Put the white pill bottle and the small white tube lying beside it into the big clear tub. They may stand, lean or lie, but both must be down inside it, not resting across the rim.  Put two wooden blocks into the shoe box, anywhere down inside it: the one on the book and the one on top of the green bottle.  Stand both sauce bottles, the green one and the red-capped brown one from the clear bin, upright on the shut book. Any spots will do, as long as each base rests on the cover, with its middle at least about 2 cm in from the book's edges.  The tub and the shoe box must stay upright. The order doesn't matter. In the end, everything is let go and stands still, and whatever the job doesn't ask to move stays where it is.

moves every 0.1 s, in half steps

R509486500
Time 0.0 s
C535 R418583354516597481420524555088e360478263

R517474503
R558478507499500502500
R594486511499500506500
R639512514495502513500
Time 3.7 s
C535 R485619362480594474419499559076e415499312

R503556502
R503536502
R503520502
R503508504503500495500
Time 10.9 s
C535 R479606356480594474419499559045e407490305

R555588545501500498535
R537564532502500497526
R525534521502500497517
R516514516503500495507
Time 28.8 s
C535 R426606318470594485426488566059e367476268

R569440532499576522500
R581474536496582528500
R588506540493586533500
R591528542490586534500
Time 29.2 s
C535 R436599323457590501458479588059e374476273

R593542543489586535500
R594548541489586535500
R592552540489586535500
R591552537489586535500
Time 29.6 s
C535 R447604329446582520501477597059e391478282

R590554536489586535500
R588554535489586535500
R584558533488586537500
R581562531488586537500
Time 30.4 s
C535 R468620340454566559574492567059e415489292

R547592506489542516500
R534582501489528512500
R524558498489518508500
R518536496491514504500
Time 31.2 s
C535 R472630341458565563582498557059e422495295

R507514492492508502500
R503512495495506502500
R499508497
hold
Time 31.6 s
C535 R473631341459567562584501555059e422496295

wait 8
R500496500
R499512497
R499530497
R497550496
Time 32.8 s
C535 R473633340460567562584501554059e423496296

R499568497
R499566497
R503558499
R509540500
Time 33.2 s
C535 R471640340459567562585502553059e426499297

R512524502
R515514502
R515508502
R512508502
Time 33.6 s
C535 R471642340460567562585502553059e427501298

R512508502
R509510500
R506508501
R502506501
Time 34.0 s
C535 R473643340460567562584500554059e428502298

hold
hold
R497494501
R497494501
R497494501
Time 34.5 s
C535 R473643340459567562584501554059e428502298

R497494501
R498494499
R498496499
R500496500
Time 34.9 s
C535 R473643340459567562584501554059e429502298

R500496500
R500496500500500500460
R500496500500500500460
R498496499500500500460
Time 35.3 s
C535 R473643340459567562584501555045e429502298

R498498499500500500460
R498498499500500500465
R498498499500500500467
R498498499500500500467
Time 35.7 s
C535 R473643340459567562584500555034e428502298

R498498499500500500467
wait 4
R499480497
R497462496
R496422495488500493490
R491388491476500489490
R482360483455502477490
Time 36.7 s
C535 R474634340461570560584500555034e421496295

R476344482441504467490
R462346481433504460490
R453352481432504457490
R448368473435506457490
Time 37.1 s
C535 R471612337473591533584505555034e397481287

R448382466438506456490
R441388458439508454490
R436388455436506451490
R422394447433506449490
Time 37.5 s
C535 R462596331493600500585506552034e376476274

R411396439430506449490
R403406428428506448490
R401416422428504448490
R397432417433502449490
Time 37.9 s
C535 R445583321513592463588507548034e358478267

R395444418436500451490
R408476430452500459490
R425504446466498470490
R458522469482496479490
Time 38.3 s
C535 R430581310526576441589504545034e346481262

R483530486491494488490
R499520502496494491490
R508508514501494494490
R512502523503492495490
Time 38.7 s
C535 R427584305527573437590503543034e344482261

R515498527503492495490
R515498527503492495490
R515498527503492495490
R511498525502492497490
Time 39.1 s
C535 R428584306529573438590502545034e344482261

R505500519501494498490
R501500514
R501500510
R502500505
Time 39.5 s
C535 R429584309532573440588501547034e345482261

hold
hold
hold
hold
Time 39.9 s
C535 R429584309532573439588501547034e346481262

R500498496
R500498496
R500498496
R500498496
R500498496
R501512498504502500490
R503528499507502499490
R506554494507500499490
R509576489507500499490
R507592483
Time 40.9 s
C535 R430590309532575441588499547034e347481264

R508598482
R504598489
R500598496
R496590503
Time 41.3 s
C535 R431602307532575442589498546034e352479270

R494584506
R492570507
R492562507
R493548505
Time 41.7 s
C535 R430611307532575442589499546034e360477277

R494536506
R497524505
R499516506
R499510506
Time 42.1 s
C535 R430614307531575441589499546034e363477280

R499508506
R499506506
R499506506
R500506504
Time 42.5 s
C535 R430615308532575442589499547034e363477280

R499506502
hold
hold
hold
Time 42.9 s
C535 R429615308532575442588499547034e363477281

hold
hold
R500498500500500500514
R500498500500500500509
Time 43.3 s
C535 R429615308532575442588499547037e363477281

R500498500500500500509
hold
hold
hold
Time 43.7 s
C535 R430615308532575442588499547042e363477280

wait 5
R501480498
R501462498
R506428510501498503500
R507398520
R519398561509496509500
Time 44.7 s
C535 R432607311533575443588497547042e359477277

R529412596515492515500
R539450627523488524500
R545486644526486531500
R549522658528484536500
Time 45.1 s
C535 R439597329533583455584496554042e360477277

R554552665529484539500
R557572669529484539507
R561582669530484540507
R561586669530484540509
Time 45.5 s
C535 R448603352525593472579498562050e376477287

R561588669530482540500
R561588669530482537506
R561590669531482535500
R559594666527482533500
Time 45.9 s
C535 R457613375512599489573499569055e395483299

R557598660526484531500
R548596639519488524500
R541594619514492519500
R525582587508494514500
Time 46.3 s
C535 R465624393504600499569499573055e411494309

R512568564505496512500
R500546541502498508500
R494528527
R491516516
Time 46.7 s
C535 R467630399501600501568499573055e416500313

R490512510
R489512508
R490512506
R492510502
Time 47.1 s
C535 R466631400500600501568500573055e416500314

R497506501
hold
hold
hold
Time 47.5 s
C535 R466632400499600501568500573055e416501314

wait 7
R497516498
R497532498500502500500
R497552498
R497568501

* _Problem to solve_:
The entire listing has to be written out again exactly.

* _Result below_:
Put the white pill bottle and the small white tube lying beside it into the big clear tub. They may stand, lean or lie, but both must be down inside it, not resting across the rim.  Put two wooden blocks into the shoe box, anywhere down inside it: the one on the book and the one on top of the green bottle.  Stand both sauce bottles, the green one and the red-capped brown one from the clear bin, upright on the shut book. Any spots will do, as long as each base rests on the cover, with its middle at least about 2 cm in from the book's edges.  The tub and the shoe box must stay upright. The order doesn't matter. In the end, everything is let go and stands still, and whatever the job doesn't ask to move stays where it is.

moves every 0.1 s, in half steps

R509486500
Time 0.0 s
C535 R418583354516597481420524555088e360478263

R517474503
R558478507499500502500
R594486511499500506500
R639512514495502513500
Time 3.7 s
C535 R485619362480594474419499559076e415499312

R503556502
R503536502
R503520502
R503508504503500495500
Time 10.9 s
C535 R479606356480594474419499559045e407490305

R555588545501500498535
R537564532502500497526
R525534521502500497517
R516514516503500495507
Time 28.8 s
C535 R426606318470594485426488566059e367476268

R569440532499576522500
R581474536496582528500
R588506540493586533500
R591528542490586534500
Time 29.2 s
C535 R436599323457590501458479588059e374476273

R593542543489586535500
R594548541489586535500
R592552540489586535500
R591552537489586535500
Time 29.6 s
C535 R447604329446582520501477597059e391478282

R590554536489586535500
R588554535489586535500
R584558533488586537500
R581562531488586537500
Time 30.4 s
C535 R468620340454566559574492567059e415489292

R547592506489542516500
R534582501489528512500
R524558498489518508500
R518536496491514504500
Time 31.2 s
C535 R472630341458565563582498557059e422495295

R507514492492508502500
R503512495495506502500
R499508497
hold
Time 31.6 s
C535 R473631341459567562584501555059e422496295

wait 8
R500496500
R499512497
R499530497
R497550496
Time 32.8 s
C535 R473633340460567562584501554059e423496296

R499568497
R499566497
R503558499
R509540500
Time 33.2 s
C535 R471640340459567562585502553059e426499297

R512524502
R515514502
R515508502
R512508502
Time 33.6 s
C535 R471642340460567562585502553059e427501298

R512508502
R509510500
R506508501
R502506501
Time 34.0 s
C535 R473643340460567562584500554059e428502298

hold
hold
R497494501
R497494501
R497494501
Time 34.5 s
C535 R473643340459567562584501554059e428502298

R497494501
R498494499
R498496499
R500496500
Time 34.9 s
C535 R473643340459567562584501554059e429502298

R500496500
R500496500500500500460
R500496500500500500460
R498496499500500500460
Time 35.3 s
C535 R473643340459567562584501555045e429502298

R498498499500500500460
R498498499500500500465
R498498499500500500467
R498498499500500500467
Time 35.7 s
C535 R473643340459567562584500555034e428502298

R498498499500500500467
wait 4
R499480497
R497462496
R496422495488500493490
R491388491476500489490
R482360483455502477490
Time 36.7 s
C535 R474634340461570560584500555034e421496295

R476344482441504467490
R462346481433504460490
R453352481432504457490
R448368473435506457490
Time 37.1 s
C535 R471612337473591533584505555034e397481287

R448382466438506456490
R441388458439508454490
R436388455436506451490
R422394447433506449490
Time 37.5 s
C535 R462596331493600500585506552034e376476274

R411396439430506449490
R403406428428506448490
R401416422428504448490
R397432417433502449490
Time 37.9 s
C535 R445583321513592463588507548034e358478267

R395444418436500451490
R408476430452500459490
R425504446466498470490
R458522469482496479490
Time 38.3 s
C535 R430581310526576441589504545034e346481262

R483530486491494488490
R499520502496494491490
R508508514501494494490
R512502523503492495490
Time 38.7 s
C535 R427584305527573437590503543034e344482261

R515498527503492495490
R515498527503492495490
R515498527503492495490
R511498525502492497490
Time 39.1 s
C535 R428584306529573438590502545034e344482261

R505500519501494498490
R501500514
R501500510
R502500505
Time 39.5 s
C535 R429584309532573440588501547034e345482261

hold
hold
hold
hold
Time 39.9 s
C535 R429584309532573439588501547034e346481262

R500498496
R500498496
R500498496
R500498496
R500498496
R501512498504502500490
R503528499507502499490
R506554494507500499490
R509576489507500499490
R507592483
Time 40.9 s
C535 R430590309532575441588499547034e347481264

R508598482
R504598489
R500598496
R496590503
Time 41.3 s
C535 R431602307532575442589498546034e352479270

R494584506
R492570507
R492562507
R493548505
Time 41.7 s
C535 R430611307532575442589499546034e360477277

R494536506
R497524505
R499516506
R499510506
Time 42.1 s
C535 R430614307531575441589499546034e363477280

R499508506
R499506506
R499506506
R500506504
Time 42.5 s
C535 R430615308532575442589499547034e363477280

R499506502
hold
hold
hold
Time 42.9 s
C535 R429615308532575442588499547034e363477281

hold
hold
R500498500500500500514
R500498500500500500509
Time 43.3 s
C535 R429615308532575442588499547037e363477281

R500498500500500500509
hold
hold
hold
Time 43.7 s
C535 R430615308532575442588499547042e363477280

wait 5
R501480498
R501462498
R506428510501498503500
R507398520
R519398561509496509500
Time 44.7 s
C535 R432607311533575443588497547042e359477277

R529412596515492515500
R539450627523488524500
R545486644526486531500
R549522658528484536500
Time 45.1 s
C535 R439597329533583455584496554042e360477277

R554552665529484539500
R557572669529484539507
R561582669530484540507
R561586669530484540509
Time 45.5 s
C535 R448603352525593472579498562050e376477287

R561588669530482540500
R561588669530482537506
R561590669531482535500
R559594666527482533500
Time 45.9 s
C535 R457613375512599489573499569055e395483299

R557598660526484531500
R548596639519488524500
R541594619514492519500
R525582587508494514500
Time 46.3 s
C535 R465624393504600499569499573055e411494309

R512568564505496512500
R500546541502498508500
R494528527
R491516516
Time 46.7 s
C535 R467630399501600501568499573055e416500313

R490512510
R489512508
R490512506
R492510502
Time 47.1 s
C535 R466631400500600501568500573055e416500314

R497506501
hold
hold
hold
Time 47.5 s
C535 R466632400499600501568500573055e416501314

wait 7
R497516498
R497532498500502500500
R497552498
R497568501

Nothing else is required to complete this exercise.